The biodegradability of PHA under diverse environmental conditions makes this biopolymer family expedient candidates for drug carriers. In this context, extracellular enzymes like PHA depolymerases and not‐that‐specific biocatalysts are excreted by various microbes, and degrade PHA into microbially convertible substrates, namely small oligomers and monomers [28, 57, 58]. The drug‐retarding properties of PHA‐based systems can be controlled primarily by their composition on the monomeric level and their molecular mass. Additionally, PHAs have already proved to have a substantial impact on the bioavailability of bioactive compounds, enhanced drug encapsulation, and reduced toxicity in comparison to other biodegradable polymers, as recently reviewed [34].
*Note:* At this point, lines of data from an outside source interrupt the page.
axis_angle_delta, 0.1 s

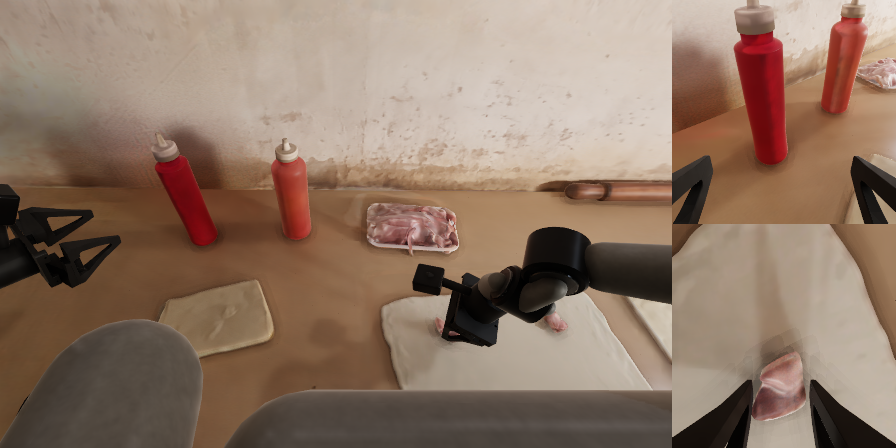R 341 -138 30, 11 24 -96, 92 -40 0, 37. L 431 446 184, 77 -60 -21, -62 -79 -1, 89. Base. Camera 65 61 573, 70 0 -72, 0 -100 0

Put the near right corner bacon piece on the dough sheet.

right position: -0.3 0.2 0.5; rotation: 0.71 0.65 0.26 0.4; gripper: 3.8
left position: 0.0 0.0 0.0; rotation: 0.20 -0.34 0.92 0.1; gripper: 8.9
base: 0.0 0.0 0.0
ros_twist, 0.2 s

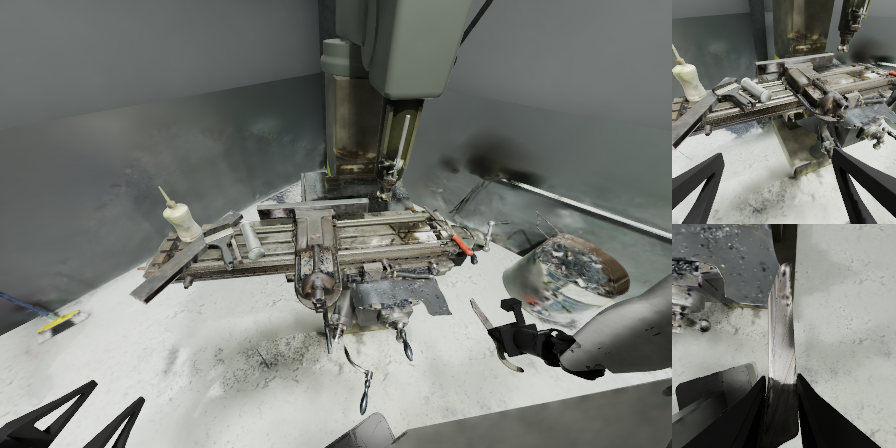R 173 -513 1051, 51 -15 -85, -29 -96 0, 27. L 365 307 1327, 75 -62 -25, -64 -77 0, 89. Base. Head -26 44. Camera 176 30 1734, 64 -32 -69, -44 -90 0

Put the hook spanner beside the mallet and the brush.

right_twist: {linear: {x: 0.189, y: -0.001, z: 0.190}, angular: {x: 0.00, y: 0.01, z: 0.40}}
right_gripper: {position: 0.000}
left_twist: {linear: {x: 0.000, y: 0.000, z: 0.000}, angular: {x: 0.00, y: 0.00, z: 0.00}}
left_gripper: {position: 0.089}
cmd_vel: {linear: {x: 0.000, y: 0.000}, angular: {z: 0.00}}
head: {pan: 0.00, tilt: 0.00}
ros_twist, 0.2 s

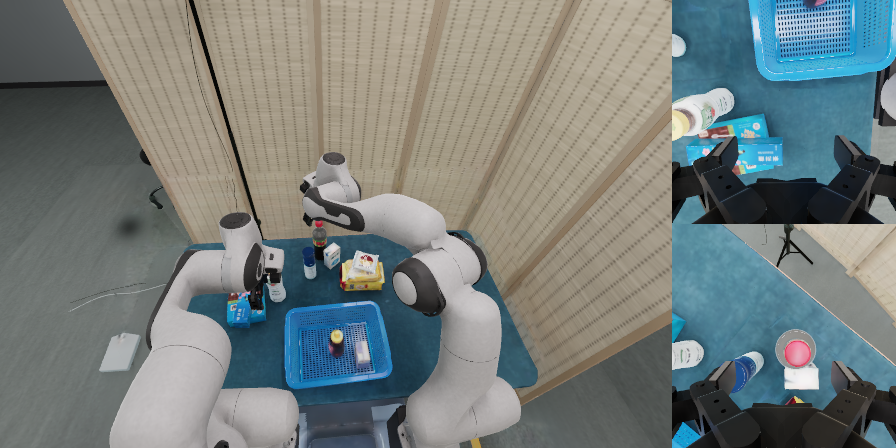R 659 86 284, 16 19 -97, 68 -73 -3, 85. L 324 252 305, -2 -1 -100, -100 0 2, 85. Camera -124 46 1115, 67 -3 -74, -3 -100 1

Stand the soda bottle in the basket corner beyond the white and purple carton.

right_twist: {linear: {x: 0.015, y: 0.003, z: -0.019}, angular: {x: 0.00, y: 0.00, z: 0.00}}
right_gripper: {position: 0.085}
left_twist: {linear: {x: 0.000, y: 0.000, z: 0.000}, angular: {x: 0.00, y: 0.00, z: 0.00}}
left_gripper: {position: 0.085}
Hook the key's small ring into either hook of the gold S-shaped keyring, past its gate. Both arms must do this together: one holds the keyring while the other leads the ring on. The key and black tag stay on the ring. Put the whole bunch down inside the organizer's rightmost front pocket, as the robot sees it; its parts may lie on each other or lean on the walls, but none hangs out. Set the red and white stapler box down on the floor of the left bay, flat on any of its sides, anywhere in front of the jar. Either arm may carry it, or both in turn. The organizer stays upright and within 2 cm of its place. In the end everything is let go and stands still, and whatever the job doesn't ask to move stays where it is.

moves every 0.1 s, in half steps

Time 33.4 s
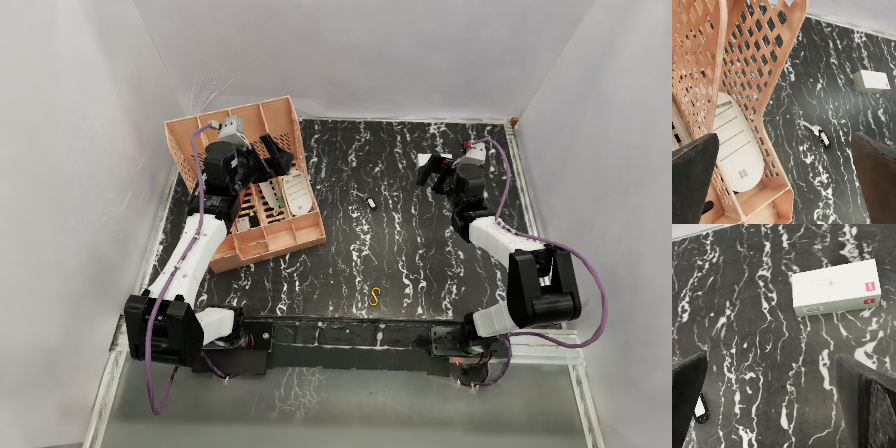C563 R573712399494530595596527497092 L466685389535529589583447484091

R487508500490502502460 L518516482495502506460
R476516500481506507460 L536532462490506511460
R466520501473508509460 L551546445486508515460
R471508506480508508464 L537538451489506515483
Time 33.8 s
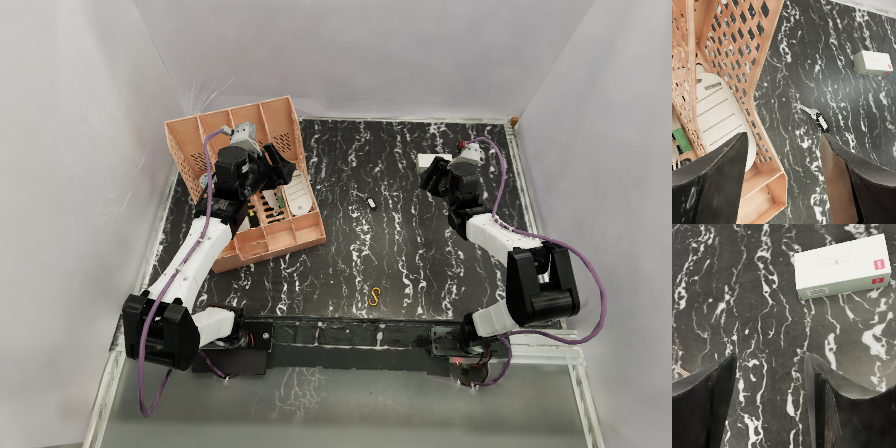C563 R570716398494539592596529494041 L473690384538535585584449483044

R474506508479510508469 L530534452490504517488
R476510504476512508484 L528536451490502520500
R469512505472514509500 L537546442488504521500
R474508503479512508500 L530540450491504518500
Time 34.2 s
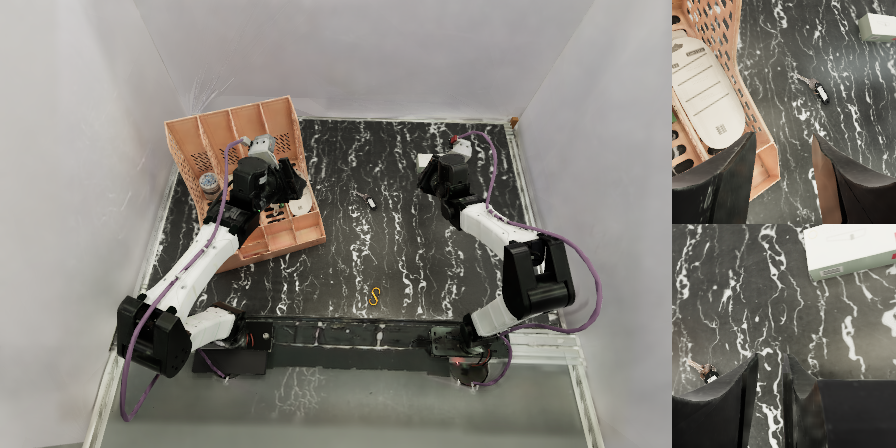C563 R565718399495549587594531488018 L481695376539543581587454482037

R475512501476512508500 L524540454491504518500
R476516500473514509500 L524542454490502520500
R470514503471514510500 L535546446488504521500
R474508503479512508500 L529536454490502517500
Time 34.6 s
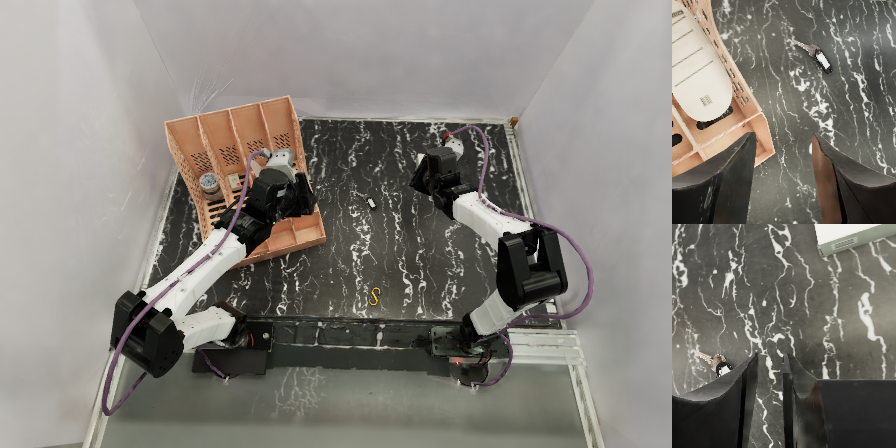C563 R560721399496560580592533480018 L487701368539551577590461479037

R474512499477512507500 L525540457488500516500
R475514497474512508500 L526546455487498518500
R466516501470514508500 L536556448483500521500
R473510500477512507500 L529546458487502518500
By an emulsification and solvent evaporation approach, Masood et al. prepared randomly distributed PHBHV nanoparticles containing different 3HV fractions of 200–300 nm size and coated them with PVA. Here, Gram‐positive Bacillus cereus was used as production strain because this organism generates endotoxin‐free PHBHV biopolyesters. Importantly, these nanoparticles contained the antineoplastic drug Ellipticine, which is used in cancer therapy. The high biocompatibility of PHBHV nanoparticles not loaded with Ellipticine was demonstrated by in vitro cytotoxicity tests; here, the “placebo” nanoparticles did not affect survival of cancer cells, while Ellipticine‐loaded PHBHV nanoparticles considerably inhibited their growth. Remarkably, growth inhibition was even more pronounced than when using the free (not encapsulated) drug; the authors proposed that supplying Ellipticine embedded in nanoparticles increases its bioavailability, which in turn enhances the drug's cytotoxic effect [59].
As another example for use of PHA in drug delivery, Rhodamine‐B‐loaded nanoparticles of random distributed PHBHHx copolyesters of a mean size of about 150 nm were prepared by Wu et al. These nanoparticles were coated with subcytotoxic concentrations of poly(ethylene imine) to assist attachment to and uptake by different cell types. Cell response to this nanoparticle system was studied in vitro and ex vivo. It was shown that the nanoparticles were transported along endolysosomal cell compartments, the endoplasmic reticulum, and the Golgi complex, without negatively affecting cell morphology or respiration [60].